- The Prado National Museum. Madrid, Madrid, Spain
- 56.5 x 196.5 cm
- Técnica y soporte
- Oil on canvas
- Reconocimiento de la autoría de Goya
- Documented work
- El Prado National Museum
- Ficha: realización/revisión
- 16 Dec 2009 / 28 Mar 2023
This piece forms part of the series of cartoons that Goya made for the decoration of the king's conversation room in the palace of El Pardo. They were painted between May 1786, shortly after Goya was named royal painter, and the end of 1787. With this series Goya once again took up the work on the tapestry cartoons, six years after the last delivery, which was made before the closing and reopening of the tapestry factory.
This cartoon was included in the inventory carried out by Vicente López in 1834 for Ferdinand VII's will, when it was attributed to Francisco de Goya.
Around 1856 or 1857, the cartoon was moved from the Royal Tapestry Factory of Santa Bárbara to the Palacio de Oriente in Madrid, and it remained in the tapestry basements until, under orders given on 18 January and 9 February 1870, it was taken to the Prado Museum that same year. It remained rolled up in the museum's warehouse until 1984, when Mercedes Águeda recovered the work and lent her voice to the argument that attributed its authorship to Goya.
This overdoor piece is somewhat problematic. When it entered the collection of the Prado (it was probably Cruzada Villaamil who drew up the inventory of the newly acquired works) it was considered to lack artistic interest and it was not attributed to anyone. The work was then lost in the museum's collections until Sambricio included it - with some reservations - in his catalogue of tapestry cartoons by Goya, although he never had the opportunity to see it and he did not include a reproduction of the image. Based purely on the tapestry, the author added that the composition was really quite unfortunate and bore no resemblance to the technique of Goya. It was not until 1984 that Mercedes Águeda finally found the cartoon in the museum and once again insisted on Goya's authorship. Arnaiz agrees with Vicente López and Águeda and is of the opinion that the painting is entirely in keeping with Goya's style of painting.

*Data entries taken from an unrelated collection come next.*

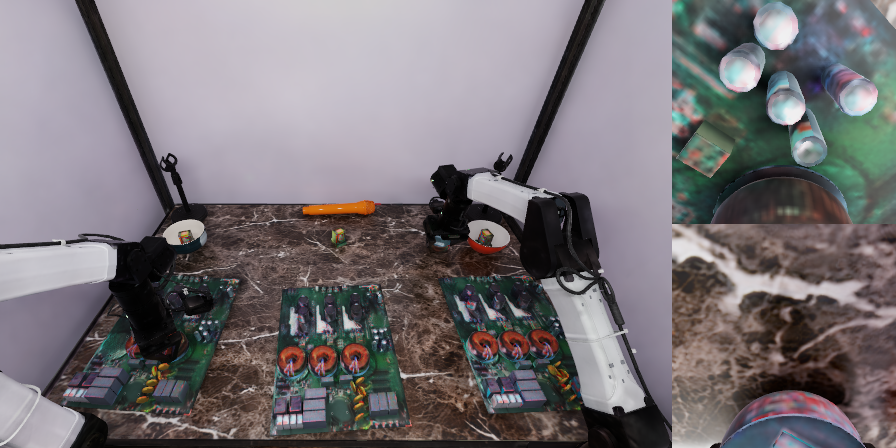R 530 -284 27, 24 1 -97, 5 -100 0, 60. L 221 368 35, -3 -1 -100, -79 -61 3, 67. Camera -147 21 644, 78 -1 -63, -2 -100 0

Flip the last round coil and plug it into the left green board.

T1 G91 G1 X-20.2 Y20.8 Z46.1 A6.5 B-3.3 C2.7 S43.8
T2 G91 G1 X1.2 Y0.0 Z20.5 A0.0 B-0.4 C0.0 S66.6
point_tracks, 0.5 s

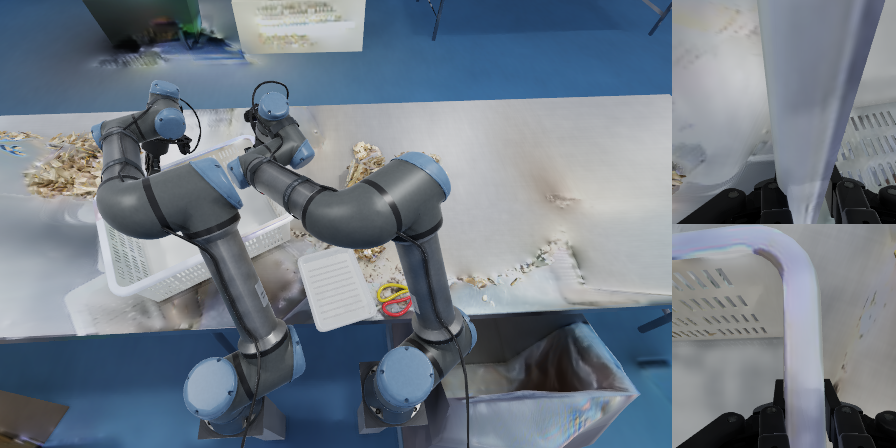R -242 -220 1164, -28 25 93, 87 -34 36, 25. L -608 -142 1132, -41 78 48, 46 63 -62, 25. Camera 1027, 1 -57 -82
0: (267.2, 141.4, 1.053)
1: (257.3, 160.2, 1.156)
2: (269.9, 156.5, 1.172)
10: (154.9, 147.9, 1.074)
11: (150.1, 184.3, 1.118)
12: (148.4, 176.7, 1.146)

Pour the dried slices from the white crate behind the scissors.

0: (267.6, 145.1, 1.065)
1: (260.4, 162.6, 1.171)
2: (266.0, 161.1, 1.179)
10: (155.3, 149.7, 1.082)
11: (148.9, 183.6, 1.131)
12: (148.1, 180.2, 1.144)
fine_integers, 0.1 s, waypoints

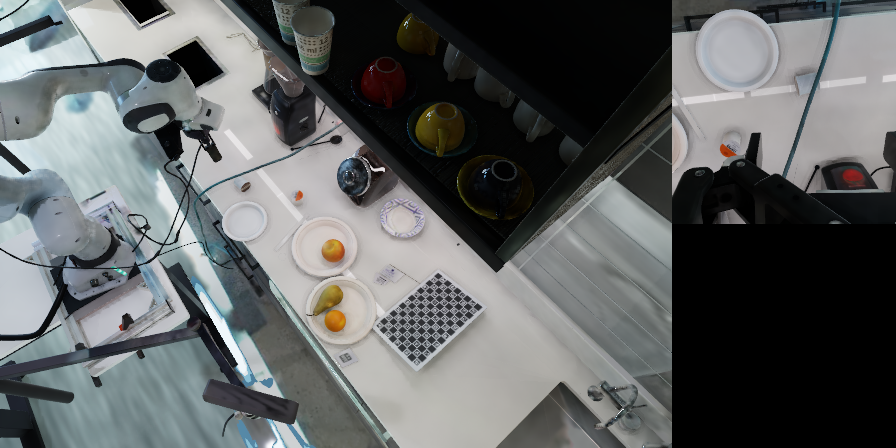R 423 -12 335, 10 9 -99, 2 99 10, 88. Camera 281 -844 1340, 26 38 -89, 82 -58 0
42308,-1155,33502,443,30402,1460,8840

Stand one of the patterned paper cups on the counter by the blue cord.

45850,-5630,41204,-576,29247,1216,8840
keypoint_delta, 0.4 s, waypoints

However, the American writer Janis Tomlinson is absolutely opposed to attributing the work to Goya, arguing that its composition is completely mediocre, that there is no consistency between this work and the rest of the series, dedicated to the seasons, and that the first mention of the work's transfer to tapestry comes considerably later than that of the other overdoor cartoons made for the dining room. She adds that it may have been the work of a secondary artist who worked for the factory during the years in which Goya did not.
Furthermore, the dimensions of the work that were provided in the inventory of 1870, when it arrived at the Prado, were wrong. Neither does it match any of the stretchers included in the invoice from the carpenter, Serrano, unless the dimensions of one of these was also incorrect. In any case, the stretcher for this work's companion piece, Birds in Flight would still need to be accounted for. According to Águeda, both works would have hung on the same wall as The Snowstorm, whilst Sancho places it on the east wall, forming a pair with Birds in Flight.
During its storage in the basements of the Royal Palace, where it was kept rolled up, bearing weight and in damp conditions, the painting suffered considerable damage, affecting its condition.